Уэйленд охотно принял поручение, но, в свою очередь, настоятельно просил графиню хотя бы немного подкрепиться. Наконец он убедил ее, по-видимому благодаря тому, что ей не терпелось увидеть, как он отправится исполнять ее поручение, ибо графиня не чувствовала ни малейшего аппетита. Затем он покинул ее; посоветовав запереть дверь изнутри и не выходить из комнаты, сам же пошел искать случая выполнить ее поручение, а также привести в исполнение свой собственный замысел, внушенный сложившимися обстоятельствами.

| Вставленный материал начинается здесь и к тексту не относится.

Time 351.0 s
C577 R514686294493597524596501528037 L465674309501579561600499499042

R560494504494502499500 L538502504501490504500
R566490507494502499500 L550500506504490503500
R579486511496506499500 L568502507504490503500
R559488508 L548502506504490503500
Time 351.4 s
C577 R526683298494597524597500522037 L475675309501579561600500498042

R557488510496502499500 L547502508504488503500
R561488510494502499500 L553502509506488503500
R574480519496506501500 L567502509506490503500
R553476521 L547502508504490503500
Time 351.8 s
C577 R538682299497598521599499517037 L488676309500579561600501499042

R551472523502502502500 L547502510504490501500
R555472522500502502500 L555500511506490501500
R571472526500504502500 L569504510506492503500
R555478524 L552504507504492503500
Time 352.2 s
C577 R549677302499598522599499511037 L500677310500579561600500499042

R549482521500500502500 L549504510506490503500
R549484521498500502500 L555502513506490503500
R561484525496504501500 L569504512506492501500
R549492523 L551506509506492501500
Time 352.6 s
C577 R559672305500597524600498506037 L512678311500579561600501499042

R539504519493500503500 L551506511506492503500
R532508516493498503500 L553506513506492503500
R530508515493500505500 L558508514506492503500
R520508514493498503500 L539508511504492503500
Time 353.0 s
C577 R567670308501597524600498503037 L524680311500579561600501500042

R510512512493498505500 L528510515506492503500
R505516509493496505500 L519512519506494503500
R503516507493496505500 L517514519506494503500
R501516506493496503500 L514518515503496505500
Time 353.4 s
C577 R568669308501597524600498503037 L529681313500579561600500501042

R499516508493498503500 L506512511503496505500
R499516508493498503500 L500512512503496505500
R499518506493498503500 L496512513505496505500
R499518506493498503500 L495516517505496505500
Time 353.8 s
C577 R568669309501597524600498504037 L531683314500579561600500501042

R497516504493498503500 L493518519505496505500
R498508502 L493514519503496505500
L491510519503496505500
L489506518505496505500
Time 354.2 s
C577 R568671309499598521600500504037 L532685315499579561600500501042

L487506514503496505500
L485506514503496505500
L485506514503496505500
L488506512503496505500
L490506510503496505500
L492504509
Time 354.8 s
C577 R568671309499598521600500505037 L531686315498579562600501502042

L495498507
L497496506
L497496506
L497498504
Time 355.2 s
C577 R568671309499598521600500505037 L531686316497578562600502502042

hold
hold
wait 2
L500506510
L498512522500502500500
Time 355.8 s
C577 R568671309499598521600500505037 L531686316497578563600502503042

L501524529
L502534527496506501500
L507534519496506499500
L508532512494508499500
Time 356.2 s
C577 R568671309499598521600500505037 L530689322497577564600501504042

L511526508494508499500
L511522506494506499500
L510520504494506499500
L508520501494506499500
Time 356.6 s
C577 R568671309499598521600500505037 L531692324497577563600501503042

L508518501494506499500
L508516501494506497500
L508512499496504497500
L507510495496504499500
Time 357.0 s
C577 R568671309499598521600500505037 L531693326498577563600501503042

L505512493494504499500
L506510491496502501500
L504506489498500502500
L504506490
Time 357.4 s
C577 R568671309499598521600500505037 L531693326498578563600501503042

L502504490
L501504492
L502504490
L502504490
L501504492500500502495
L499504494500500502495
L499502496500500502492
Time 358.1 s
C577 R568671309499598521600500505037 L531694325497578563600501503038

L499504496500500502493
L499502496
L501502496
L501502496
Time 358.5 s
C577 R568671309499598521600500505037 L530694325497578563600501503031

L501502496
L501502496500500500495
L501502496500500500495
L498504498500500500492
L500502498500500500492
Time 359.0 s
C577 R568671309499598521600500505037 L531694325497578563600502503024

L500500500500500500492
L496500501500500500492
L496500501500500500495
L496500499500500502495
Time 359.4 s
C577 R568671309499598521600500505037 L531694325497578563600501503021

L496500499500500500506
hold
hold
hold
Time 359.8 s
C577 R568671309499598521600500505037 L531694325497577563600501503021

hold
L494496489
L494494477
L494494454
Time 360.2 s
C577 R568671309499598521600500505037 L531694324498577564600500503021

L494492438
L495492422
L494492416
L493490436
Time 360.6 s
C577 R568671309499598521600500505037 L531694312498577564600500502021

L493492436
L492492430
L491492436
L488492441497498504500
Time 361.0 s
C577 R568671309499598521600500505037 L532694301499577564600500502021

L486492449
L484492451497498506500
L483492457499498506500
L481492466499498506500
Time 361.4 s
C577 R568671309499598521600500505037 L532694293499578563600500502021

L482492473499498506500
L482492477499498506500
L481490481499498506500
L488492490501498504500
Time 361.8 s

Судя по поведению графини во время их путешествия — по длительным приступам молчания, постоянной нерешительности и растерянности, а также явной неспособности мыслить и действовать самостоятельно, — Уэйленд сделал не лишенный оснований вывод, что трудности положения, в котором она очутилась, помрачили ее разум.
Казалось, после бегства из Камнора и избавления от опасностей, которым она подвергалась там, самым разумным было вернуться к отцу или, во всяком случае, спрятаться от тех, кто создавал эти опасности.
Когда вместо этого графиня потребовала, чтобы он проводил ее в Кенилворт, Уэйленд решил, что она намерена отдаться под защиту Тресилиана и молить о милосердии королеву.
Но вот, вместо того чтобы поступить столь естественным образом, она посылает с ним письмо к покровителю Варни Лестеру, с ведома которого, если не по его прямому указанию, она столько натерпелась.
Это казалось Уэйленду неразумным и крайне опасным, и так как он испытывал не меньшую тревогу за свою собственную участь, чем за участь графини, то счел неблагоразумным выполнить ее поручение, не заручившись советом и поощрением своего покровителя.